The above embodiments are only illustrative of the principle and efficacy of the utility model, new not for this practicality is limited Type.Any person skilled in the art can all carry out above-described embodiment under the spirit and scope without prejudice to the utility model Modifications and changes.Therefore, such as those of ordinary skill in the art without departing from the revealed essence of the utility model God and all equivalent modifications completed under technological thought or change, should be covered by the claim of the utility model.

Claims (7)

1. a kind of holography near-eye display system, which is characterized in that including：

Glasses sandwich type element, for being worn on human body head, including eyeglass；

Arranged on the optical imaging system of the glasses sandwich type element, including：It laser emitter, phase spatial light modulator and is arranged on Volume holographic surface on the inside of eyeglass；The volume holographic surface is formed by being arranged at the volume holographic grating on the inside of the eyeglass 's；Wherein, phase spatial light modulator and volume holographic surface are set gradually, and form the reference for the laser transmitter projects The light path of light transmission；

Wherein, the phase spatial light modulator modulates received light wave and outgoing, and the volume holographic surface will receive Modulated Diffraction of light wave is to human eye, to form the picture of content to be displayed.

2. holography near-eye display system according to claim 1, which is characterized in that including：

Image processor；

Control module is electrically connected described image processor and phase space location modulation device.

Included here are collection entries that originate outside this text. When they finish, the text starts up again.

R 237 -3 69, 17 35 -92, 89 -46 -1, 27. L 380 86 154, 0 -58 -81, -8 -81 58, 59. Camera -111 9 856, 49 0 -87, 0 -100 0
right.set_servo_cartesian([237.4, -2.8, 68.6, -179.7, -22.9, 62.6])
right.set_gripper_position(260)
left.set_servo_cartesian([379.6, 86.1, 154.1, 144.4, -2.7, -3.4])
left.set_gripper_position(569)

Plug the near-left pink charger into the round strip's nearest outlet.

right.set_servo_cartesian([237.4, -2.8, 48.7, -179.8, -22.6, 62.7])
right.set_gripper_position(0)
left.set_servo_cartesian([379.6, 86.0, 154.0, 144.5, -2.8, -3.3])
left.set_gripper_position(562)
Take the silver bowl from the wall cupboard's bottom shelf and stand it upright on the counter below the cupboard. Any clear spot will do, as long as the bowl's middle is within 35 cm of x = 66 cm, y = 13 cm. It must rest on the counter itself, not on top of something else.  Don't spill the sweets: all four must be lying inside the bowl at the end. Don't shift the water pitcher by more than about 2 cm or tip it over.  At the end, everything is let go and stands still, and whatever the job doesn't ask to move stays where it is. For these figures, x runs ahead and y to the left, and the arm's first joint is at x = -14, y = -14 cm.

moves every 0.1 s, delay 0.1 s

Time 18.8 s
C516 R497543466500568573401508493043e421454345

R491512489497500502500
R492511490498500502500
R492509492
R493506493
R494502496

3. holography near-eye display system according to claim 2, which is characterized in that including：Positioned at the glasses sandwich type element External component in addition；The phase space location modulation device is connected with phase space location modulation driver, and the control module connects institute State phase space location modulation driver；The control module is electrically connected with power supply module；Wherein, the control module, at image One or more of reason device, phase space location modulation driver and power supply module are arranged in the external component.

4. holography near-eye display system according to claim 1, which is characterized in that the diffraction symbol on the volume holographic surface Close following rule：Diffraction light is along assigned direction diffraction time to be specified to be emitted.

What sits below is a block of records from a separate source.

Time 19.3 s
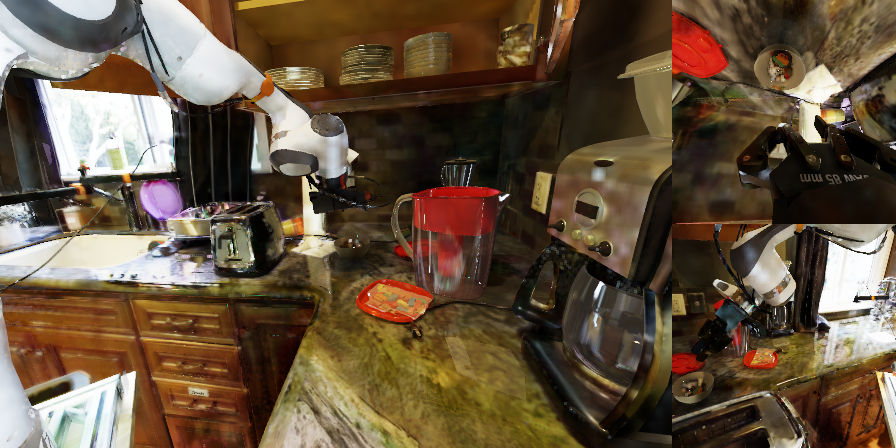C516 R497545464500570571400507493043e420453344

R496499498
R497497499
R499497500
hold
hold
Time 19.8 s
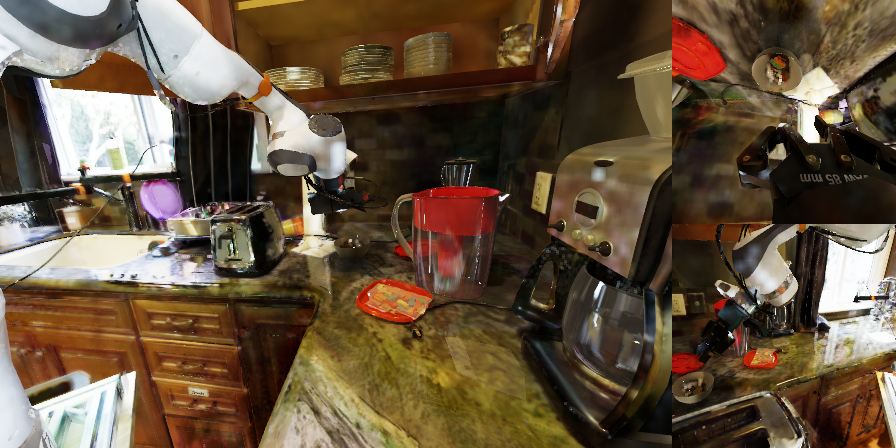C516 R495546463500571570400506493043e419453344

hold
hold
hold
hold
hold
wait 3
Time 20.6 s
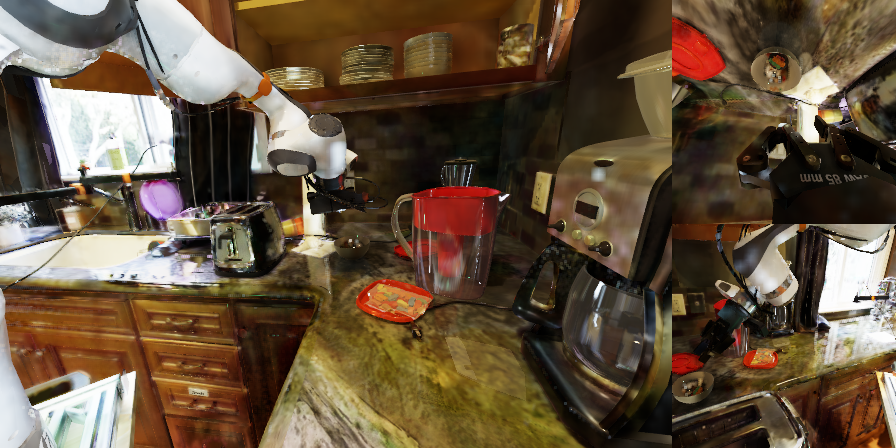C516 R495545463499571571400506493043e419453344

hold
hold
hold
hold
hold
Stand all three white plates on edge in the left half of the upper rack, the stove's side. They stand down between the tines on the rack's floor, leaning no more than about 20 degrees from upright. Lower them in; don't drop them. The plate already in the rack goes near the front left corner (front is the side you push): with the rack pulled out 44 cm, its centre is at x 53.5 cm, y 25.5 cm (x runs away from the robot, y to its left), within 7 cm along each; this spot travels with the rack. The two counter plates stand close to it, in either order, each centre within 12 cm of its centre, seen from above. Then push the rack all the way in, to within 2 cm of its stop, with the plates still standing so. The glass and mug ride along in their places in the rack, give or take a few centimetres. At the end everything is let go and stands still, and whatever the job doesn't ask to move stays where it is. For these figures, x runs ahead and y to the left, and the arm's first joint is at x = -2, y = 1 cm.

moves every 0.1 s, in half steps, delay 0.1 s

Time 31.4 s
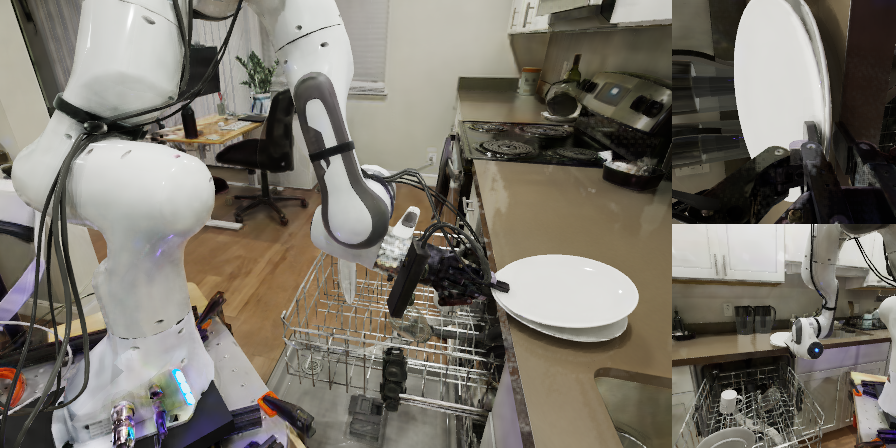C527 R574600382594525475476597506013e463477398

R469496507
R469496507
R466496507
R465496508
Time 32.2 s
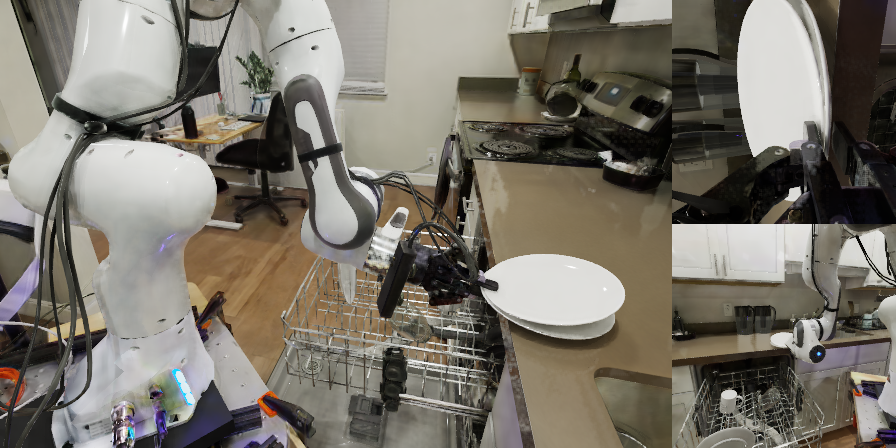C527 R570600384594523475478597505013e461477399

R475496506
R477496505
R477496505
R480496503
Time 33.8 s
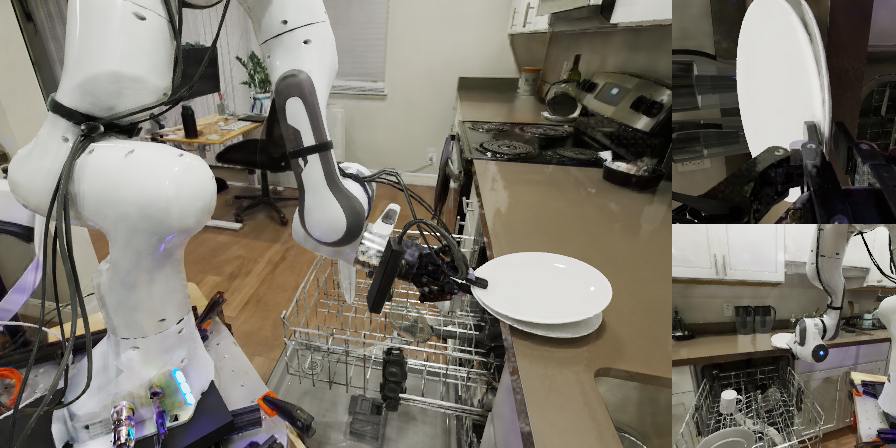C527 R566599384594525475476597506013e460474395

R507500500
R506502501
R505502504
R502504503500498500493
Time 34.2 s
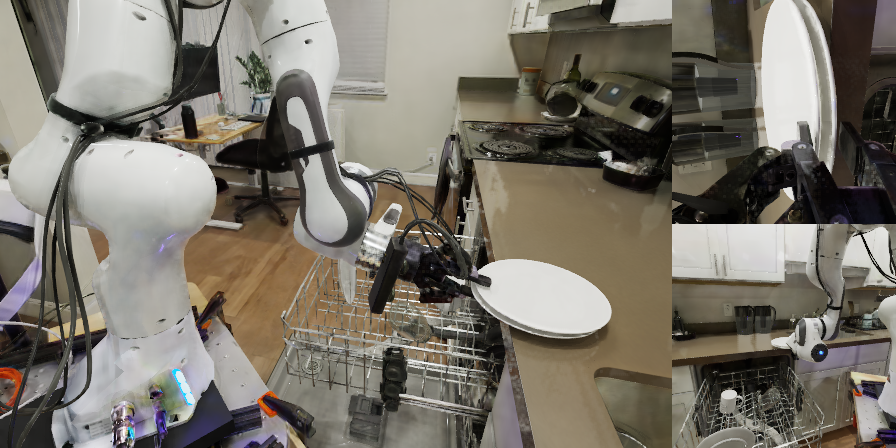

5. holography near-eye display system according to claim 1, which is characterized in that the phase spatial light modulator is to institute It states the incident angle of reference light and tilts 0 °~60 ° directions settings for vertical incidence or along relative normal.

6. holography near-eye display system according to claim 1, which is characterized in that the class of the phase spatial light modulator Type includes：Liquid crystal on silicon, digital micromirror array or liquid crystal display.

7. holography near-eye display system according to claim 1, which is characterized in that the laser emitter, phase space In optical modulator and volume holographic surface at least two between be equipped with one or more speculums, with make the light path in bending or The shape of folding.